Страница 1 из 3
Нилин Павел
Мелкие неприятности
Павел Нилин
Мелкие неприятности
Ко мне уже садился пассажир, когда я через ветровое стекло увидел Федора Прокопьича. Правда, я не сразу определил, что это и есть Федор Прокопьич, но сильно заинтересовался в том смысле, что мне откуда-то очень знакомый этот старичок.
А пассажир уже теребит меня за рукав, что, мол, поедем, поедем, мне, мол, некогда. Но меня вдруг как ниткой потянуло к старичку, и я вылез из машины.
- Федор Прокопьич, - говорю, - это вы ли?
И во второй раз кричу эти слова почти прямо в ухо ему.
- А в чем дело? - откликается он и этак близоруко и почти что испуганно оглядывает меня. - В чем дело?
- Да вы, - говорю, не тревожьтесь. Я только спрашиваю, не обознался ли я. Вы ли будете Федор Прокопьич?
- Ну я. А в чем дело?
- Да ничего особенного, - говорю. - Просто я Стасик. Неужели вы меня не узнаете? Фомичев Стасик.

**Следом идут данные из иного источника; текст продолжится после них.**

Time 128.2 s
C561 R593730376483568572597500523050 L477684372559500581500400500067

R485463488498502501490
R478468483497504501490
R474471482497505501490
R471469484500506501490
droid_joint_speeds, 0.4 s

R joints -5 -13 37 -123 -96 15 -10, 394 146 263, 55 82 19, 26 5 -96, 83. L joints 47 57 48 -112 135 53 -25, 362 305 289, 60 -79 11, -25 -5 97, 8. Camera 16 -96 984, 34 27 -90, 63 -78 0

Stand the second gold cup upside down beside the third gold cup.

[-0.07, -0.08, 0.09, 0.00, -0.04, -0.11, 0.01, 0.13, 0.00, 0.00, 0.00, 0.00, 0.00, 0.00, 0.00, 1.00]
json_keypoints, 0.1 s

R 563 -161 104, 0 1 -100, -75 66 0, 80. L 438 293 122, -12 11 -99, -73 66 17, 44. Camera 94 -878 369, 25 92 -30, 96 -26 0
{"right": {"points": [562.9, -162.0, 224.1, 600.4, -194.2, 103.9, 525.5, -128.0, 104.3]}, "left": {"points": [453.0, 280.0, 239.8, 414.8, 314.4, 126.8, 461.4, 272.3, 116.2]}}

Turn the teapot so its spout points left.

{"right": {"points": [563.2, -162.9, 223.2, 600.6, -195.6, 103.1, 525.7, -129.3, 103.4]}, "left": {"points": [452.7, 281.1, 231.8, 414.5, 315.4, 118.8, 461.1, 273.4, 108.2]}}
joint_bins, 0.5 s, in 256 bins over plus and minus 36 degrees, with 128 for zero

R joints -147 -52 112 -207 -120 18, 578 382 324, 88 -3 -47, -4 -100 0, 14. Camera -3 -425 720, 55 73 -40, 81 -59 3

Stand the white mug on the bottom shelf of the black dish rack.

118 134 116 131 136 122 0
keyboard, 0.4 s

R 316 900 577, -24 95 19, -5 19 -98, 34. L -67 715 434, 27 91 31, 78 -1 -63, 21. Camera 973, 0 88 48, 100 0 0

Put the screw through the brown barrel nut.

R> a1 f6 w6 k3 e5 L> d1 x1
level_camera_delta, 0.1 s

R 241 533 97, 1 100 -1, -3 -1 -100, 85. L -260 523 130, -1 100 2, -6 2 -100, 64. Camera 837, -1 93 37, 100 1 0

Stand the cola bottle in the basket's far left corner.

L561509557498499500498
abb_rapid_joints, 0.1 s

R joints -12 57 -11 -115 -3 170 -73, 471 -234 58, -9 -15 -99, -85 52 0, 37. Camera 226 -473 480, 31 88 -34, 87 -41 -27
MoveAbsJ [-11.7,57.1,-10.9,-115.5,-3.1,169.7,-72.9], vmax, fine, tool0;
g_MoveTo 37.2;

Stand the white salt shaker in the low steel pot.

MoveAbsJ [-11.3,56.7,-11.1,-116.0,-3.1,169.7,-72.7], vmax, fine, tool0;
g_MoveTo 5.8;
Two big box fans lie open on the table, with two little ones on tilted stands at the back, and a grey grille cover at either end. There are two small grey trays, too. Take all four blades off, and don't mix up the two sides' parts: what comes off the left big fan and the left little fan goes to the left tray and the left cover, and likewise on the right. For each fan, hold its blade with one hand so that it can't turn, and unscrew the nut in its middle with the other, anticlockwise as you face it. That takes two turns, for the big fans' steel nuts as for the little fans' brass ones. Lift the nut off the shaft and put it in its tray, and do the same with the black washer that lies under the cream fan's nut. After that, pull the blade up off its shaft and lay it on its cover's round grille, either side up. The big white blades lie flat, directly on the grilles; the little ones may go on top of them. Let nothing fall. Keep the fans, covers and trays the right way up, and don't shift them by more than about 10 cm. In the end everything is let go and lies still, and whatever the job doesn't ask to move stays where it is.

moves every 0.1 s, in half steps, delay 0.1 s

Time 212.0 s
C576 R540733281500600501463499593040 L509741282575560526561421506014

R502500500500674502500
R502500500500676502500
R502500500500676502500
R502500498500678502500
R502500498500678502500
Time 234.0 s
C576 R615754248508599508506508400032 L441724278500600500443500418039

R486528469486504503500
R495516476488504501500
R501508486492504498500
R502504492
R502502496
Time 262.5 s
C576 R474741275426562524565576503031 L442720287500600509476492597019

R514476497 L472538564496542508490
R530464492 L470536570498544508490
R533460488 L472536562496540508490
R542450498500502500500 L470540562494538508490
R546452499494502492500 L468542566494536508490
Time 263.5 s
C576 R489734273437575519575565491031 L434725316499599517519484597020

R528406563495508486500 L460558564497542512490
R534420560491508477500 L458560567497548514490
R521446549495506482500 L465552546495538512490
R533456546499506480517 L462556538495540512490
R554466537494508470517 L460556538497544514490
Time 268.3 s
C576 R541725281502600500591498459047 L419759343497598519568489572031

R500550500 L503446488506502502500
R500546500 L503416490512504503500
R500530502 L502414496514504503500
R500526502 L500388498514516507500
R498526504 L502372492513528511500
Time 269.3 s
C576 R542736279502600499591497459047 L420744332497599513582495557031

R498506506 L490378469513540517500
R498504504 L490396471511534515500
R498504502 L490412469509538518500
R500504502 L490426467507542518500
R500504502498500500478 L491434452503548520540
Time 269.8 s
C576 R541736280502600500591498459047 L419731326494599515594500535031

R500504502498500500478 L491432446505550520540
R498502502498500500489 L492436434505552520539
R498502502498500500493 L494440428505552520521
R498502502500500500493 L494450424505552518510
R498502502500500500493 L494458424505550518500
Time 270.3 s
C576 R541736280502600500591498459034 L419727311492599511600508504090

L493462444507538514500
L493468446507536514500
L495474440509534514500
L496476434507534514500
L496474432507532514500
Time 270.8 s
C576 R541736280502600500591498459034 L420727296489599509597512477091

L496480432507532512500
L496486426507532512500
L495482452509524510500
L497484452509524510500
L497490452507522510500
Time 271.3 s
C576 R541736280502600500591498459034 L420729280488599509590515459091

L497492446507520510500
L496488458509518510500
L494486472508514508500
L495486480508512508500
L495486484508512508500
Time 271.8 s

- Стасик? - Он поправляет очки одним пальцем. А в руках у него две коробки - большая с чем-то и малая, наверно с обувью. Понятно, что он вышел из ЦУМа и пережидает поток машин, чтобы перейти на ту сторону, к Большому театру. - Какой Стасик?
- Обыкновенный, - уже смеюсь я. - Фомичевой Матрены Семеновны сын.
- Фомичевой? - вытаращивает он глаза. - Зовут-то тебя как?
И тут я понимаю, что он уже совсем старый. Да и неудивительно - больше тридцати лет прошло с тысяча девятьсот сорок второго. Да и тогда, в сорок втором, ему шло уже хорошо за сорок, а может, и за пятьдесят, кто его знает. А мне в ту пору еще не было шестнадцати.
- Стасик, - говорю, - меня зовут, Федор Прокопьич. Я же вам уже объяснил...
- А-а, ну теперь все понятно, - наконец-то, должно быть, раскумекал он. И спрашивает: - А здесь-то, в Москве, ты чего делаешь?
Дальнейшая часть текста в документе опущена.